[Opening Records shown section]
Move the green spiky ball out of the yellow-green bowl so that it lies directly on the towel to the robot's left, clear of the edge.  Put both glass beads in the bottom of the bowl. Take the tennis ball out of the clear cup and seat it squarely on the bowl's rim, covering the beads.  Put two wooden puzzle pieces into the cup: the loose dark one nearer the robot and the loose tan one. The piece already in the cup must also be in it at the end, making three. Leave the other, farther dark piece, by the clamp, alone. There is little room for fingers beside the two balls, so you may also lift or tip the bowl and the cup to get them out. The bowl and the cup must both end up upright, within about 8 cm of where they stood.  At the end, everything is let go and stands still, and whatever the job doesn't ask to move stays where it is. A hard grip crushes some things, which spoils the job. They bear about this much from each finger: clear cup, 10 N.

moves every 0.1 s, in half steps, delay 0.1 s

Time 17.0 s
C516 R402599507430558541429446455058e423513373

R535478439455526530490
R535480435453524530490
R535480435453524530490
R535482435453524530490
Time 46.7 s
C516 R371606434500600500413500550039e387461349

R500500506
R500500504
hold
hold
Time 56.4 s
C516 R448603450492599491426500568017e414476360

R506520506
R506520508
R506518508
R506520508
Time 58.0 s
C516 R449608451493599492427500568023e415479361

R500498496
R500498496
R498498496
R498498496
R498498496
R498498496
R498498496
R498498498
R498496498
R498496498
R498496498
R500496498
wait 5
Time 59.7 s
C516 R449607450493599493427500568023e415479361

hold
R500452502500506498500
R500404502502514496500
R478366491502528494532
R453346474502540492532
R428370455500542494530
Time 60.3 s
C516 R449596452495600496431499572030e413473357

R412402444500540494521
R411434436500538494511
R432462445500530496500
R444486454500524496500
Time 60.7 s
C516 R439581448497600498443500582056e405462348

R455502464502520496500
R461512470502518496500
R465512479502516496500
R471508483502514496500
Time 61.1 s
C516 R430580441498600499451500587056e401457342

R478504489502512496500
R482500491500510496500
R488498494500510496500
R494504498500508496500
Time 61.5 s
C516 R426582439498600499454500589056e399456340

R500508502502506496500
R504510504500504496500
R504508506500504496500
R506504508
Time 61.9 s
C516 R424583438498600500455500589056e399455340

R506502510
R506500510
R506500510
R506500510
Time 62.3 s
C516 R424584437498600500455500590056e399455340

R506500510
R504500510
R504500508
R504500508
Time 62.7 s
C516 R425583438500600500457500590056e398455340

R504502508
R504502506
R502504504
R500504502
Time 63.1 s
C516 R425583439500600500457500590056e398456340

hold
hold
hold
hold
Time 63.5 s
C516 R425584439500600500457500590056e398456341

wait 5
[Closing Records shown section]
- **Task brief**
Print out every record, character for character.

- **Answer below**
Move the green spiky ball out of the yellow-green bowl so that it lies directly on the towel to the robot's left, clear of the edge.  Put both glass beads in the bottom of the bowl. Take the tennis ball out of the clear cup and seat it squarely on the bowl's rim, covering the beads.  Put two wooden puzzle pieces into the cup: the loose dark one nearer the robot and the loose tan one. The piece already in the cup must also be in it at the end, making three. Leave the other, farther dark piece, by the clamp, alone. There is little room for fingers beside the two balls, so you may also lift or tip the bowl and the cup to get them out. The bowl and the cup must both end up upright, within about 8 cm of where they stood.  At the end, everything is let go and stands still, and whatever the job doesn't ask to move stays where it is. A hard grip crushes some things, which spoils the job. They bear about this much from each finger: clear cup, 10 N.

moves every 0.1 s, in half steps, delay 0.1 s

Time 17.0 s
C516 R402599507430558541429446455058e423513373

R535478439455526530490
R535480435453524530490
R535480435453524530490
R535482435453524530490
Time 46.7 s
C516 R371606434500600500413500550039e387461349

R500500506
R500500504
hold
hold
Time 56.4 s
C516 R448603450492599491426500568017e414476360

R506520506
R506520508
R506518508
R506520508
Time 58.0 s
C516 R449608451493599492427500568023e415479361

R500498496
R500498496
R498498496
R498498496
R498498496
R498498496
R498498496
R498498498
R498496498
R498496498
R498496498
R500496498
wait 5
Time 59.7 s
C516 R449607450493599493427500568023e415479361

hold
R500452502500506498500
R500404502502514496500
R478366491502528494532
R453346474502540492532
R428370455500542494530
Time 60.3 s
C516 R449596452495600496431499572030e413473357

R412402444500540494521
R411434436500538494511
R432462445500530496500
R444486454500524496500
Time 60.7 s
C516 R439581448497600498443500582056e405462348

R455502464502520496500
R461512470502518496500
R465512479502516496500
R471508483502514496500
Time 61.1 s
C516 R430580441498600499451500587056e401457342

R478504489502512496500
R482500491500510496500
R488498494500510496500
R494504498500508496500
Time 61.5 s
C516 R426582439498600499454500589056e399456340

R500508502502506496500
R504510504500504496500
R504508506500504496500
R506504508
Time 61.9 s
C516 R424583438498600500455500589056e399455340

R506502510
R506500510
R506500510
R506500510
Time 62.3 s
C516 R424584437498600500455500590056e399455340

R506500510
R504500510
R504500508
R504500508
Time 62.7 s
C516 R425583438500600500457500590056e398455340

R504502508
R504502506
R502504504
R500504502
Time 63.1 s
C516 R425583439500600500457500590056e398456340

hold
hold
hold
hold
Time 63.5 s
C516 R425584439500600500457500590056e398456341

wait 5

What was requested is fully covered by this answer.